We’re thinking along the lines that you’ll be retiring. Similarly, in March the Eastern District of Pennsylvania ruled that comments made by decision-makers – hospital executives who expressed their belief that the 63-year old physician whose contract they refused to renew would be retiring – were sufficient to give rise to a plausible inference that the hospital acted with age bias. When the physician’s contract was not renewed after more than 30 years, his position was replaced by one for a hospitalist, and that position was then filled by a 29-year-old physician. That evidence was enough for the court to deny the hospital’s motion for summary judgment on the employee’s age discrimination claims (Sesso v Mercy Suburban Hospital, EDPa, March 13, 2013).
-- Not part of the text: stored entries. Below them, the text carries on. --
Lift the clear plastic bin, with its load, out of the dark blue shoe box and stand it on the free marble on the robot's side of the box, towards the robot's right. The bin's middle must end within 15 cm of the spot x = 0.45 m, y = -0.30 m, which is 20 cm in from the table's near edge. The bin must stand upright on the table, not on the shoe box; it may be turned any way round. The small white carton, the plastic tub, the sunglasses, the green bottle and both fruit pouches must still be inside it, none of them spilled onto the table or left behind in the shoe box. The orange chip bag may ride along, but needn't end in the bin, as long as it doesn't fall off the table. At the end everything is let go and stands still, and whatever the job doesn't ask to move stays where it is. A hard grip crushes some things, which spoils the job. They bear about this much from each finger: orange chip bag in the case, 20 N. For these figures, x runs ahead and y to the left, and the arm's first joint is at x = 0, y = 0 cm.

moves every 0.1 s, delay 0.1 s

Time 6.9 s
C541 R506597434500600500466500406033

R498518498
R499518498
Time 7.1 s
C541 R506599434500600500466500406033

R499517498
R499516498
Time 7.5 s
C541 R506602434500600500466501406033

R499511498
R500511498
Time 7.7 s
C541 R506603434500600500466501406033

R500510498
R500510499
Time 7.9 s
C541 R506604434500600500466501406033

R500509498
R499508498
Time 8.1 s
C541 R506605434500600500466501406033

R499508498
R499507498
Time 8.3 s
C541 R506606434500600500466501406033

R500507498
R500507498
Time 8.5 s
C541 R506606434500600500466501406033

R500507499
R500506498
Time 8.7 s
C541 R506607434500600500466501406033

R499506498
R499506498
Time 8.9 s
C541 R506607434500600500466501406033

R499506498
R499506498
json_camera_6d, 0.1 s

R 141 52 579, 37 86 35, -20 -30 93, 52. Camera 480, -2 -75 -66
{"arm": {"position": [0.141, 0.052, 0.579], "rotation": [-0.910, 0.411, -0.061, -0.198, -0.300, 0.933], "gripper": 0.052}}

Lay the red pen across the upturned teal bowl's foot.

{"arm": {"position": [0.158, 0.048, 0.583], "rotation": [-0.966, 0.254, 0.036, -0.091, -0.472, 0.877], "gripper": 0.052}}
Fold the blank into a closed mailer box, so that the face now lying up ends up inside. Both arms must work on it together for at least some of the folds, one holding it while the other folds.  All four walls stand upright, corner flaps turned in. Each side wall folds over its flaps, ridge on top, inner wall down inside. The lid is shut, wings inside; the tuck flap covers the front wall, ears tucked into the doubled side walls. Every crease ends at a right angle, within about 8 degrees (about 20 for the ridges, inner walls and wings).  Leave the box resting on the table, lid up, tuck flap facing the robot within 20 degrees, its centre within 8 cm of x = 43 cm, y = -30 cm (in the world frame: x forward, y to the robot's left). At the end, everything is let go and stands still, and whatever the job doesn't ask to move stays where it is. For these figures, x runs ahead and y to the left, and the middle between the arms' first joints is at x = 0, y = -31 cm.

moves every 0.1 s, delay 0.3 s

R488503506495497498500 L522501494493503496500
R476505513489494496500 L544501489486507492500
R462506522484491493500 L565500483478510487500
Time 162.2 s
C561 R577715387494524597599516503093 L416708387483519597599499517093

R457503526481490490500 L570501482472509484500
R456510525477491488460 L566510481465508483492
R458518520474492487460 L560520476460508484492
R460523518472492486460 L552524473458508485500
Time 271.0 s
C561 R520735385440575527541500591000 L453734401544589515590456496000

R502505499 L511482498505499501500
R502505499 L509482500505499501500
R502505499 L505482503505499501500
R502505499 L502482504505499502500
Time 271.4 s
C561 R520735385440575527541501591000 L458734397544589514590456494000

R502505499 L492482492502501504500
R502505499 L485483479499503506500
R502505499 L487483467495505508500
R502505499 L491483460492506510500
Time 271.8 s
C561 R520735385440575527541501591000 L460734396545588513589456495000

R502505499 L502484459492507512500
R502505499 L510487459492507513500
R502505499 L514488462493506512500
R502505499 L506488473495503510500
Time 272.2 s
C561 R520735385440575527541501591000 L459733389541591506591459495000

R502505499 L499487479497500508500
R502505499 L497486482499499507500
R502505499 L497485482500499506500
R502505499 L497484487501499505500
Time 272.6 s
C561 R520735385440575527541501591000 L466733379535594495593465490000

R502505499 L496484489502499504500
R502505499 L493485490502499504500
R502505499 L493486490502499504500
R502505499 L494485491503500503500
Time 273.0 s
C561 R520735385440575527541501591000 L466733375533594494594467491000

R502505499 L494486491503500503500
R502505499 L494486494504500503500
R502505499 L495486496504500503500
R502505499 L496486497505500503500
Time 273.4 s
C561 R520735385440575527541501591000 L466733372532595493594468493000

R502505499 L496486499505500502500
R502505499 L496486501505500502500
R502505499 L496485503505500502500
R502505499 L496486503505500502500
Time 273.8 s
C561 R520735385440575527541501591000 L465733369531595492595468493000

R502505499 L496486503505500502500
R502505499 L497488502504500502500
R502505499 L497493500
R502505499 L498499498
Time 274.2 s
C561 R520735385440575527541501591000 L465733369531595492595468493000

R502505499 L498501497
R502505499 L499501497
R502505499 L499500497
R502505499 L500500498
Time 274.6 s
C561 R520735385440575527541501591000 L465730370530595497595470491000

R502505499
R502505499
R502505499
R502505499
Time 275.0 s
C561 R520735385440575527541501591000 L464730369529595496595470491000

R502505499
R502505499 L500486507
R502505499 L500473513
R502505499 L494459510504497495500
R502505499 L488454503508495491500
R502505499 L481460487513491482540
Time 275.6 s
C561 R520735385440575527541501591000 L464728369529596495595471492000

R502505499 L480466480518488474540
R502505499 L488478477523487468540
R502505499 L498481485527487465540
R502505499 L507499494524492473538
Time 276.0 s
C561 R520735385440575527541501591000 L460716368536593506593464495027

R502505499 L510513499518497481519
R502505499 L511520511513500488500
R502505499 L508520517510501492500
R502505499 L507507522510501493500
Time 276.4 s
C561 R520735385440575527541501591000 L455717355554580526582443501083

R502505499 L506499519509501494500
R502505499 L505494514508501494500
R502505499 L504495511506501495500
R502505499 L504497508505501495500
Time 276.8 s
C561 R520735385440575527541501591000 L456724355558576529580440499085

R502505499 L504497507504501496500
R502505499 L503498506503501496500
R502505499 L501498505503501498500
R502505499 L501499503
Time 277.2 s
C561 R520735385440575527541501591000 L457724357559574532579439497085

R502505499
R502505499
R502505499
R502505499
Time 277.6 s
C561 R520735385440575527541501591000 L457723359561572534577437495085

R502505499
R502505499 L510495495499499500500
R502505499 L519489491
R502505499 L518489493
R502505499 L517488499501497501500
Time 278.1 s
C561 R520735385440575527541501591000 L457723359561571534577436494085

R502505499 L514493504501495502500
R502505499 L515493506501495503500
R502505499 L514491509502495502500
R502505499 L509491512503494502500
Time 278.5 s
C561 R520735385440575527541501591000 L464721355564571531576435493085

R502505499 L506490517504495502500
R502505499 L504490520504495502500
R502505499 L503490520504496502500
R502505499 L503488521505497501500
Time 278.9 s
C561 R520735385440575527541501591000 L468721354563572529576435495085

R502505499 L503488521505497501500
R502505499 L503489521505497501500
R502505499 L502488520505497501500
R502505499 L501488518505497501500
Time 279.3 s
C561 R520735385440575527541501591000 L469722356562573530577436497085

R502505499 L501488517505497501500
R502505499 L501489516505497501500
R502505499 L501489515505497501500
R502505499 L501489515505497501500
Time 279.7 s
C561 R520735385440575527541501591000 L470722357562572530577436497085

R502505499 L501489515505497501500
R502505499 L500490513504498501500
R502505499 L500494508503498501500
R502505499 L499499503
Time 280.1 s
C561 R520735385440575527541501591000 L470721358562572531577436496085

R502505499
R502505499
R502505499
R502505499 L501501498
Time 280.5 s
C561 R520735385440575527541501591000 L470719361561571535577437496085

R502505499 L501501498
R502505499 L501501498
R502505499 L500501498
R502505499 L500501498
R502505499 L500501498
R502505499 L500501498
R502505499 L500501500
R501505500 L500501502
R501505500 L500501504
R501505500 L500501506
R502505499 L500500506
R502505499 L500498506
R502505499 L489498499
Do you plan to retire soon? Finally, an older pharmacist terminated ostensibly for performance issues could advance his age discrimination claims based on pretext evidence of his supervisor’s age-related comments, the Northern District of Alabama ruled in late January. In essence, the employee alleged that his district supervisor made age-related remarks, and that after he complained about them to his supervisor’s superior, he suffered a series of reprimands that led to his termination. Over a period of three years, there were three age-related comments alleged, with the most recent uttered months before the employee’s termination, so the court wasn’t convinced these were direct evidence of age discrimination. However, they amounted to significant circumstantial evidence; for example, during his first annual review, the supervisor asked him when he planned to retire, and at his next annual review, the supervisor asked how old he was now. He also called the pharmacist an “old man” in front of other workers. Because the supervisor was the decision-maker in his termination, and a reasonable jury could infer age-related bias from his remarks, the jury could also infer that the supervisor continued to harbor age-related bias when he made his decision (Harris v CVS Caremark Corporation aka CVS Pharmacy, NDAla, January 29, 2013).

To be fair, in most of these cases the comments by management weren’t the only evidence of age discrimination. But in every case, they were found to be significant evidence. So can we agree that, at the very least, it really isn’t a good idea anymore to ask our older employees when they plan to retire?